It's nice of you to give me so detailed explanation!
I think I would like to use gnome for long time ^_^
Thank you very much
On Fri, 2006-01-20 at 15:29 +0100, Holly Bostick wrote:
Neil Bothwick schreef:
> On Fri, 20 Jan 2006 17:10:13 +0800, Linux Java wrote:
> 
>> I wanna to know KDE and Gnome which is more popular.
> 
> Why? Use whatever suits you.
> 

I hope that you all appreciate my extreme restraint in not posting to
this thread until now, given how very much I dislike KDE.

But for the record, just so that all you KDE-heads don't skew the
results com*plete*ly:

I always (from my first attempts at Linux some 3 years ago) preferred
GNOME to KDE. Never liked Nautilus, though (it's tied for second on my
list of "most hated file managers"), and since I've never been fond of
desktop icons and all that cr... junk... I still found it too heavy. So I
switched to Openbox 3 (with a GTK "backend"), and now I use fvwm-crystal
(with a GTK "backend"). Gnome-light is (always) installed, but I don't
use it as a desktop.

I have only two KDE-specific applications that I would not do without
(both compiled -kde and -arts to the greatest extent possible): Krusader
(though this needs Konq and some other KDE utils for best usage, as it
recognizes KDE apps much much better than GTK apps for viewing files and
the like), and K3b. These apps require kdebase, so I've got that, but
the day you see me logging into KDE, you can rest assured that either:

1) my system is so seriously broke that it's the only DE/WM I can get
into (which is pretty unlikely. I mean, I've got iceWM and *afterstep*
on the system, for Pete's sake; the day that doesn't work but KDE does
will be... "The" day);

or

2) I have been replaced by an alien clone (shoot first, ask questions
later).

I prefer to use GTK-based applications wherever possible because I find
them more attractive in general, and I'm more used to them (as a GNOME
user originally), unless they're junk, like Totem, in which case I use
"non-affiliated" programs like Xine or mPlayer. Yes, I know Totem can be
configured to use a Xine backend. Imo, there's no point; if that's the
only way Totem works, I might as well just use Xine. Plus I want to see
when gStreamer gets its act together. However I have no objection to
QT-based apps (as opposed to KDE apps) when necessary. It does need to
be "necessary", though (meaning, if I need it, I'll install qdvdauthor,
because there's no GTK alternative that I know of, but I can just as
well use the CLI original, unless the GUI version has some additional
feature or makes it easier to understand than the CLI version's man page).
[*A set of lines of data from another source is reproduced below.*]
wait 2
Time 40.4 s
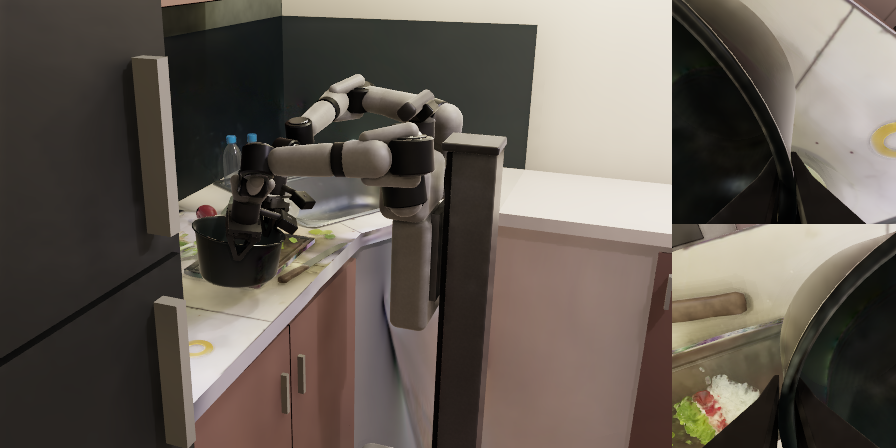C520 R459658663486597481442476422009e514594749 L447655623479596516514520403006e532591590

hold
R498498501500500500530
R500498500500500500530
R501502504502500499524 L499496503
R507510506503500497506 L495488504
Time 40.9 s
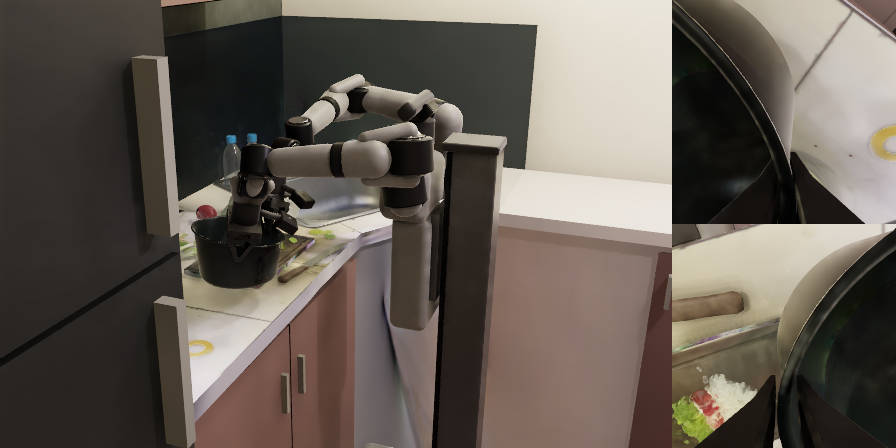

So anyway, Neil is of course right: use what you want; it's *your*
desktop (finally!). I don't need a whole lot of GUI features (in fact I
dislike a whole lot of GUI features), so KDE is not for me, the one who
never liked Windows(-like) desktops, even when I was using Windows; I
used an alternative shell from my Win98 days on. But for those who feel
more comfortable with a more Windows-like environment, and Windows-like
assumptions about what a user wants/needs from their desktop, KDE may be
just the thing; that is, after all, what it's designed to do to a great
extent.

You can have it, though. I'll be elsewhere.